核燃料サイクルはすでに破綻

    福島の今とエネルギーの未来

    原発を動かすと使用済み核燃料が発生します。様々な放射性物質が大量に含まれており、たいへん危険です。

    日本では、使用済み核燃料を「再処理」する計画です。「再処理」とは、使用済み核燃料を切断し、硝酸で溶かし、プルトニウムとウランを回収することで、この過程で人が近づけないような高レベルの放射性廃液が発生します。この廃液をガラスと混ぜて固化したものを「核のごみ」と呼びますが、この段階でも人が近づくと短時間で死亡するほど危険な上、最終処分地も決まっていません。そのため、原発は「トイレなきマンション」と呼ばれることもあります。再処理でプルトニウムが回収されますが、プルトニウムは核兵器の材料にもなるため、国際社会から厳しい目が向けられています。日本のプルトニウムの保有量は約46トン。核兵器数千発分に相当します。
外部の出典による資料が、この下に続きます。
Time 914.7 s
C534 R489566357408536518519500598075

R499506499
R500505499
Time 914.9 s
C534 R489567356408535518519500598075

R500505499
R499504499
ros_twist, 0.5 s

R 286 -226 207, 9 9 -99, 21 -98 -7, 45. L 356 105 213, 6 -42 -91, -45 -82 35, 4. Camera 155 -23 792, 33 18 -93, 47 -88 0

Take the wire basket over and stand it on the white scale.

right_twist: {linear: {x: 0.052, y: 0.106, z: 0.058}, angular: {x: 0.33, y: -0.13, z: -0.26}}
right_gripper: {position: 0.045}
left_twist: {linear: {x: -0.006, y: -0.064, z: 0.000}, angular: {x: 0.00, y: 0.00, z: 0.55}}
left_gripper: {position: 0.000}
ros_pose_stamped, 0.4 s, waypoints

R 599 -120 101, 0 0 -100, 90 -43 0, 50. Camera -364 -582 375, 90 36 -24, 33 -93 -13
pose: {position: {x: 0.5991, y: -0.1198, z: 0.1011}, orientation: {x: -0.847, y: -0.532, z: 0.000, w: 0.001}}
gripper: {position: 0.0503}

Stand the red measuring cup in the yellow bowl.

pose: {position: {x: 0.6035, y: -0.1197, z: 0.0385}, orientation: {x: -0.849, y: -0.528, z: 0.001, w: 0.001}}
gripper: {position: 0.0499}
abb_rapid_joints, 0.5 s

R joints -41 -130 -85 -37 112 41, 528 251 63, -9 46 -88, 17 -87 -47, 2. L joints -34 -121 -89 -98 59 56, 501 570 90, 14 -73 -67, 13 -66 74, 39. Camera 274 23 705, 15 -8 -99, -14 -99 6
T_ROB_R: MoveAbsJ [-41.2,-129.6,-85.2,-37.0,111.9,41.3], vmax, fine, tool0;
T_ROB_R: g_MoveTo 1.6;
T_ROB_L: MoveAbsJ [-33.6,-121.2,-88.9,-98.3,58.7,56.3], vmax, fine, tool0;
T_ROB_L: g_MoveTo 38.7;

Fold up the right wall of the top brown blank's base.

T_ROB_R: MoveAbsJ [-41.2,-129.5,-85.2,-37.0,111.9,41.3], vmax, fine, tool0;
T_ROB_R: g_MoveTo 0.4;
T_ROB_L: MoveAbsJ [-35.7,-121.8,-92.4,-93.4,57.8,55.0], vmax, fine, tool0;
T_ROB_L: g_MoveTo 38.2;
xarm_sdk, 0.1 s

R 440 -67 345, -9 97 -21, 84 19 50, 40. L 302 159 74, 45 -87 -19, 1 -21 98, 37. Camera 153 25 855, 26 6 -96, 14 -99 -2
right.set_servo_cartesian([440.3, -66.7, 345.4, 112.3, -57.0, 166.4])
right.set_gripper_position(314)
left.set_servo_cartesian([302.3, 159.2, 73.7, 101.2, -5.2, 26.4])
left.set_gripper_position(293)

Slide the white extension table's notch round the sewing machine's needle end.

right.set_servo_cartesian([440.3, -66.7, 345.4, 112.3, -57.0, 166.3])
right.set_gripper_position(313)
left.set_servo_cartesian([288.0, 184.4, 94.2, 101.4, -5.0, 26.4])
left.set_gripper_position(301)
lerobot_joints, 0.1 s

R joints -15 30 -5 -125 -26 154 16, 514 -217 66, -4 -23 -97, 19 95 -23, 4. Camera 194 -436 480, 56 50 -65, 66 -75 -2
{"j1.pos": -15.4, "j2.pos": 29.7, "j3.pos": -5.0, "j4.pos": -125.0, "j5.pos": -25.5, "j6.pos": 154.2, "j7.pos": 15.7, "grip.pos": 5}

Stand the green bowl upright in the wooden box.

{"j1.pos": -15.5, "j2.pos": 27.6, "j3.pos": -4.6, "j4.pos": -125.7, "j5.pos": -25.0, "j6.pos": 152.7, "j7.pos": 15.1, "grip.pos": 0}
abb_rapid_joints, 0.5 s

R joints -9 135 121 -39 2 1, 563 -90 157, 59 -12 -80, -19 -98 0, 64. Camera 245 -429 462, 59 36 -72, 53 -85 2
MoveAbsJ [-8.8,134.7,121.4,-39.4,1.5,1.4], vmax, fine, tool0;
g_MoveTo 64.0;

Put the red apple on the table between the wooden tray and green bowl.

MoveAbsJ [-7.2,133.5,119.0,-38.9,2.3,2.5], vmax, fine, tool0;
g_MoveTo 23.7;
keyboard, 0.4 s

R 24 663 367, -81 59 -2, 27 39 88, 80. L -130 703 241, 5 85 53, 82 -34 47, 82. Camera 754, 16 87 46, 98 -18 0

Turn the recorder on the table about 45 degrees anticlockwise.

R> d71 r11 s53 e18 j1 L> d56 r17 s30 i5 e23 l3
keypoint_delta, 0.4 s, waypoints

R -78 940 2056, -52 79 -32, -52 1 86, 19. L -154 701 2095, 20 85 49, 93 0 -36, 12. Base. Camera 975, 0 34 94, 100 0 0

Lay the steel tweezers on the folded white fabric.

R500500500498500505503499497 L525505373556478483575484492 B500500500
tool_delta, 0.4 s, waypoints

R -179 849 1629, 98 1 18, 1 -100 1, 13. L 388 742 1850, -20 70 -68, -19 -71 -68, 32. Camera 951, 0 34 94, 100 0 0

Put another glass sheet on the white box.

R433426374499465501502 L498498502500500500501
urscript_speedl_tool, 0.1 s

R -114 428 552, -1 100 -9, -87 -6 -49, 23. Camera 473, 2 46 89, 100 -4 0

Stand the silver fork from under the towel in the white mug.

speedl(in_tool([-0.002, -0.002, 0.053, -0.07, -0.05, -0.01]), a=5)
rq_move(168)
    青森県六ヶ所村では、1993年から使用済み核燃料の再処理工場の建設が進められていますが、トラブル続きで25回も完成が延期。再処理で回収したウランとプルトニウムで「MOX燃料」をつくり、一部の原発で使用する計画となっています。MOX燃料が使える原発はあまりない上、使用済みMOX燃料を処分するための施設もありません。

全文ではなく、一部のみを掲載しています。